Object detection and walkable path detection is the task of detecting and labeling all objects in an image or video and giving a suitable walking path based on the detection. It can be used to aid blind people and robots.
The obstacle detection has been implemented by detecting objects using SSD inception v2 which has been trained on the COCO dataset. A region of interest has been defined for the detection of the obstacles in our path. Once the location of the obstacle is detected on our video frame, the class and accuracy of the obstacle detected are displayed. Based on the detected locations of the obstacles, the necessary instructions are passed to the user. The instructions include "Left",
"Right" or "Stop" For example, if the obstacle lies on the left side of the frame, the user is instructed to move "Right" and vice-versa.

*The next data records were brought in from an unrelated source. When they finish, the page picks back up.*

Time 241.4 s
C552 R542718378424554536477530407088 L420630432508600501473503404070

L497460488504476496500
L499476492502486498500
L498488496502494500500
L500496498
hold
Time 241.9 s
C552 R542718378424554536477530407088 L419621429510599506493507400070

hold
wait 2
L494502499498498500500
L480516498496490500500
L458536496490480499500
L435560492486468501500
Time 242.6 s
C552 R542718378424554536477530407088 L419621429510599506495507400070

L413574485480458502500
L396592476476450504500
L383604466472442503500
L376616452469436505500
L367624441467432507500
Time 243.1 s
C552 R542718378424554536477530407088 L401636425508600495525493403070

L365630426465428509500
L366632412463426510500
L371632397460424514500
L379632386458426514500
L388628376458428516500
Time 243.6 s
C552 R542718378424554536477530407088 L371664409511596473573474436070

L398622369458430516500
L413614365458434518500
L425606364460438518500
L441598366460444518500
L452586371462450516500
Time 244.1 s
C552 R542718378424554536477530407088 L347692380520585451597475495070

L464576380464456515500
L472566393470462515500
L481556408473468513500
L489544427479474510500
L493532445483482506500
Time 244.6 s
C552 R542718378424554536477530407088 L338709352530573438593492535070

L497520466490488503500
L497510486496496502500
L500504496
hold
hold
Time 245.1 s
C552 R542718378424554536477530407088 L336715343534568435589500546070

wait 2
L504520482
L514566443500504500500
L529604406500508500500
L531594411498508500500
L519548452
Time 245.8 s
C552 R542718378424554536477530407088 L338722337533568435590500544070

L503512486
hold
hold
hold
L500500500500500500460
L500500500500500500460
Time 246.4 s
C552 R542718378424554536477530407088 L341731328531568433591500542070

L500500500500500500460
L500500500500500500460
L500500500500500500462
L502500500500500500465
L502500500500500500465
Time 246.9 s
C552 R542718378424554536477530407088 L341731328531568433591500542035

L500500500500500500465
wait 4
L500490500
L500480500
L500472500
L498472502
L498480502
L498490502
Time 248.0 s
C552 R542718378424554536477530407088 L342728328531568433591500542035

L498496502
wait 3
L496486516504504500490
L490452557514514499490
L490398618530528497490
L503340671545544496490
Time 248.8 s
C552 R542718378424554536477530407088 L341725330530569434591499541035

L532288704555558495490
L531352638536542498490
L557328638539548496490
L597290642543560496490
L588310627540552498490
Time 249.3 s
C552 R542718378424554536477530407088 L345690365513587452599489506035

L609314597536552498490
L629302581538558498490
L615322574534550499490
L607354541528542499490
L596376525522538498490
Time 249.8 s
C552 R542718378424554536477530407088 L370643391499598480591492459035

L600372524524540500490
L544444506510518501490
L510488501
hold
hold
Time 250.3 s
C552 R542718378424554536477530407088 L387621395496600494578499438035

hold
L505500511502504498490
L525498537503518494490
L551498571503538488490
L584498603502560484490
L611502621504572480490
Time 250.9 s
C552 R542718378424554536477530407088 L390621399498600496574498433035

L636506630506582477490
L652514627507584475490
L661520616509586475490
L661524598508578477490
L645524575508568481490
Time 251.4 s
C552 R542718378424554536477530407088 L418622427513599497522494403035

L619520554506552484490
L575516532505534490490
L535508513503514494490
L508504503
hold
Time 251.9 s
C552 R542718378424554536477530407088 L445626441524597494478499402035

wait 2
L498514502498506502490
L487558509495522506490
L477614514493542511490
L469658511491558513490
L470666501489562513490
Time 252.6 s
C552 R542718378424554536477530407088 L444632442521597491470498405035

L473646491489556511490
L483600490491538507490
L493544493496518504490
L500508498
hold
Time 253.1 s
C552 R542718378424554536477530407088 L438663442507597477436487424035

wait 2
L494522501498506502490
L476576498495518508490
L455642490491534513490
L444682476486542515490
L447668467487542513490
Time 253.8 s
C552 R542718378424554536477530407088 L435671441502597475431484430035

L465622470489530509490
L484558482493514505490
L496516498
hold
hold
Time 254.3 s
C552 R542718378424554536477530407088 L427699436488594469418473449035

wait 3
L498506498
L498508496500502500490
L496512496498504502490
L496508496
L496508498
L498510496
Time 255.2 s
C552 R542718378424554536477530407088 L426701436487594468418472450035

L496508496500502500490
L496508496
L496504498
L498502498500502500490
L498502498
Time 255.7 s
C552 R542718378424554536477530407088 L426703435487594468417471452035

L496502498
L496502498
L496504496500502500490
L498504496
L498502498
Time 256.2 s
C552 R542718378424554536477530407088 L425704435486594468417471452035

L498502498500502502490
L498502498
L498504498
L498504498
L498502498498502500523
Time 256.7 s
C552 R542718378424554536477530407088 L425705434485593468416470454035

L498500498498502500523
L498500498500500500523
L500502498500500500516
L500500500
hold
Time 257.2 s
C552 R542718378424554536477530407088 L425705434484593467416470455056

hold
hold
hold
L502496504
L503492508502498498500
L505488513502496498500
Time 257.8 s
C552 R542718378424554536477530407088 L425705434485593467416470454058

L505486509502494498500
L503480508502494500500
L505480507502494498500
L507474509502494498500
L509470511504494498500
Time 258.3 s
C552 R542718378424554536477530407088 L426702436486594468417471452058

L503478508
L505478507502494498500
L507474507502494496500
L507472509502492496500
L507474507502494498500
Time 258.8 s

The final results show that using an object detection API using SSD inception is a robust way to detect obstacles in a video or frame and will smoothly help charter a path around them helping the blind and robots.
Image classification and object detection:
Image classification in computer vision takes an image and predicts the object in an image, while object detection not only predicts the object but also finds their location in terms of bounding boxes. For example, when we build a swimming pool classifier, we take an input image and predict whether it contains a pool, while an object detection model would also tell us the location of the pool. SSD
The SSD head is just one or more convolutional layers added to this backbone and the outputs are interpreted as the bounding boxes and classes of objects in the spatial location of the final layers activations. Next, let's go through the important concepts/parameters in SSD. Grid Cell:
SSD divides the image using a grid and have each grid cell be responsible for detecting objects in that region of the image. Detection objects simply means predicting the class and location of an object within that region. If no object is present, we consider it as the background class and the location is ignored. Anchor box:
SSD uses a matching phase while training, to match the appropriate anchor box with the bounding boxes of each ground truth object within an image. Essentially, the anchor box with the highest degree of overlap with an object is responsible for predicting that object’s class and its location. This property is used for training the network and for predicting the detected objects and their locations once the network has been trained. Aspect ratio
Not all objects are square in shape. Some are longer and some are wider, by varying degrees. The SSD architecture allows pre-defined aspect ratios of the anchor boxes to account for this. The ratios parameter
can be used to specify the different aspect ratios of the anchor boxes associates with each grid cell at each zoom/scale level Zoom level
It is not necessary for the anchor boxes to have the same size as the grid cell. We might be interested in finding smaller or larger objects within a grid cell. The zooms parameter is used to specify how much the anchor boxes need to be scaled up or down with respect to each grid cell. Just like what we have seen in the anchor box example, the size of the building is generally larger than the swimming pool. TENSORFLOW OBJECT DETECTION API:
The TensorFlow object detection API is the framework for creating a deep learning network that solves object detection problems. There are already pretrained models in their framework which they refer to as Model Zoo. This includes a collection of pretrained models trained on the COCO dataset. These models can be used for inference if we are interested in categories only in this dataset. COCO DATASET:
The Computer Vision Benchmark
The COCO dataset is labeled, providing data to train supervised computer vision models that are able to identify the common objects in the dataset. Of course, these models are still far from perfect, so the COCO dataset provides a benchmark for evaluating the periodic improvement of these models through computer vision research.
A Checkpoint for Transfer Learning
Another motivation for the COCO dataset is to provide a base dataset to train computer vision models. Once the model is trained on the COCO dataset, it can be fine-tuned to learn other tasks, with a custom dataset.